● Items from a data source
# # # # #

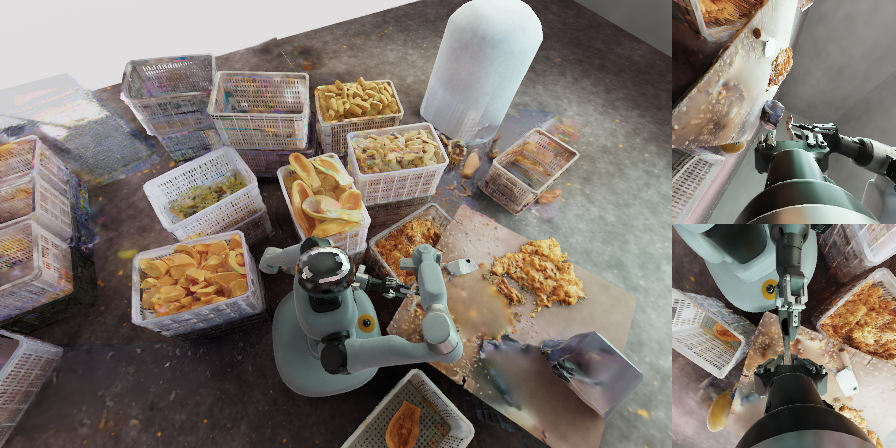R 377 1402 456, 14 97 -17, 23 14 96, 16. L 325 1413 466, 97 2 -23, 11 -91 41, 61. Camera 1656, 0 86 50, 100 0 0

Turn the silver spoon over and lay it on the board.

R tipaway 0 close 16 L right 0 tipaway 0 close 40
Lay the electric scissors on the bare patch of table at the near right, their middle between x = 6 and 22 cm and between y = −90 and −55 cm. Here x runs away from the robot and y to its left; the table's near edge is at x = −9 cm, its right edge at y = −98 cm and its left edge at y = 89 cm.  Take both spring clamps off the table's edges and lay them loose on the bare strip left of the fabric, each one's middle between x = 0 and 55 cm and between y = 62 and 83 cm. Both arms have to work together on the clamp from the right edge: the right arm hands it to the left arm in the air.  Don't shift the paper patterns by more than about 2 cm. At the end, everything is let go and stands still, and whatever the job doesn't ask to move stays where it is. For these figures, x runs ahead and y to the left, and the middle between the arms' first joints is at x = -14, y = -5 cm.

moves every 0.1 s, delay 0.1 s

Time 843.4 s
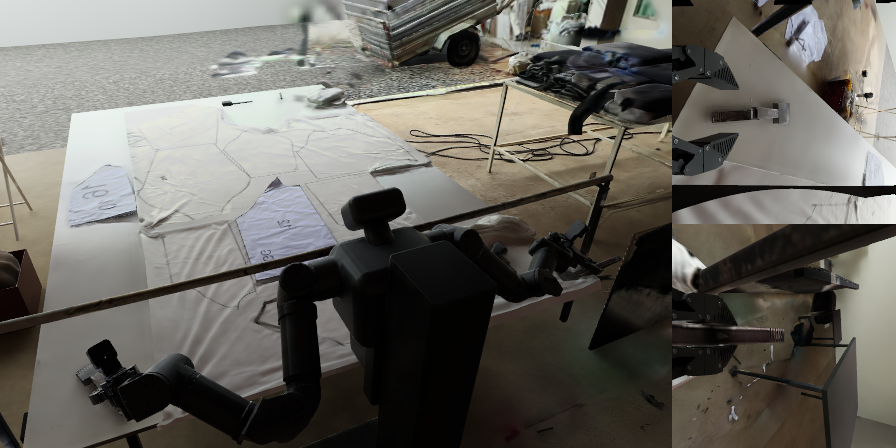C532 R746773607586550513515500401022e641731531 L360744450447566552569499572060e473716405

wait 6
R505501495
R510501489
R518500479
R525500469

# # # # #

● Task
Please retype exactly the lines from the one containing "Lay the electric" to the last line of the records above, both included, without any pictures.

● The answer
Lay the electric scissors on the bare patch of table at the near right, their middle between x = 6 and 22 cm and between y = −90 and −55 cm. Here x runs away from the robot and y to its left; the table's near edge is at x = −9 cm, its right edge at y = −98 cm and its left edge at y = 89 cm.  Take both spring clamps off the table's edges and lay them loose on the bare strip left of the fabric, each one's middle between x = 0 and 55 cm and between y = 62 and 83 cm. Both arms have to work together on the clamp from the right edge: the right arm hands it to the left arm in the air.  Don't shift the paper patterns by more than about 2 cm. At the end, everything is let go and stands still, and whatever the job doesn't ask to move stays where it is. For these figures, x runs ahead and y to the left, and the middle between the arms' first joints is at x = -14, y = -5 cm.

moves every 0.1 s, delay 0.1 s

Time 843.4 s
C532 R746773607586550513515500401022e641731531 L360744450447566552569499572060e473716405

wait 6
R505501495
R510501489
R518500479
R525500469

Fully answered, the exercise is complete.